JackieHanLab / TOSICA

Transformer for One-Stop Interpretable Cell-type Annotation
MIT License
121 stars 23 forks source link

use TOSICA for cell classification #13

Open suhuanhou opened 1 year ago

suhuanhou commented 1 year ago

I would like to use TOSICA for cell classification. Can you provide specific examples, especially how to construct a training set.

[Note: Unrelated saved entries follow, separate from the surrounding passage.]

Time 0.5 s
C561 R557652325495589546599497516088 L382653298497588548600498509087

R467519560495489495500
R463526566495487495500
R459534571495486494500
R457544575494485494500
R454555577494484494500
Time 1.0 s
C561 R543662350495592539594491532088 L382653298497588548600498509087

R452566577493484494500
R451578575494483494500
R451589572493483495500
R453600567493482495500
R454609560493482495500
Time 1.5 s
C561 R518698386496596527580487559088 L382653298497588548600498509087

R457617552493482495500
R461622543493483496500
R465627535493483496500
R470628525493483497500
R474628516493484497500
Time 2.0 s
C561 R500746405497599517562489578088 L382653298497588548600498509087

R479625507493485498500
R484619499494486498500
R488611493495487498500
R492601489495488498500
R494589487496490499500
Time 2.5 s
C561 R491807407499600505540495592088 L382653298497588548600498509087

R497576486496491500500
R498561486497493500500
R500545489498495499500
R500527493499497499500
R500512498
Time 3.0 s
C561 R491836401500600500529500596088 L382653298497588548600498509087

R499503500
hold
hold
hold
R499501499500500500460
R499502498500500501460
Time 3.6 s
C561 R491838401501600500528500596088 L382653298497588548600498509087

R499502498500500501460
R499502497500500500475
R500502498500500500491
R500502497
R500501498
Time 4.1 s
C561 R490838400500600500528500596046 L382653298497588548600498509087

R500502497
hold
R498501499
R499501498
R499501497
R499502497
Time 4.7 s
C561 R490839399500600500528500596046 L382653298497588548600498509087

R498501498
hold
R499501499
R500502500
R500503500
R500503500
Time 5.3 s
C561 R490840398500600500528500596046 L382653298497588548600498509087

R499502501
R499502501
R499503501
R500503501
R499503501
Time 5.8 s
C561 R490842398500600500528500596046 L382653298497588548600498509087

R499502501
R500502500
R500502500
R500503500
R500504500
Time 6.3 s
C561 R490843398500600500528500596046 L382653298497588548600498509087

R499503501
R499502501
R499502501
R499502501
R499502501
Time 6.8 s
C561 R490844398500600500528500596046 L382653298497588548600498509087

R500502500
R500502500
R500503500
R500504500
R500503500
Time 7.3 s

JiaweiChenGo commented 10 months ago

Thanks for you interest. Running demo is here. For training set construction, you can choose a well annotated dataset according to your research needs, then preprocess it by sc.pp.normalize_total, sc.pp.log1p and sc.pp.highly_variable_genes and save it as an AnnData object.

zclecle2 commented 7 months ago

Thanks for developing the tool for automatic cell type annotation!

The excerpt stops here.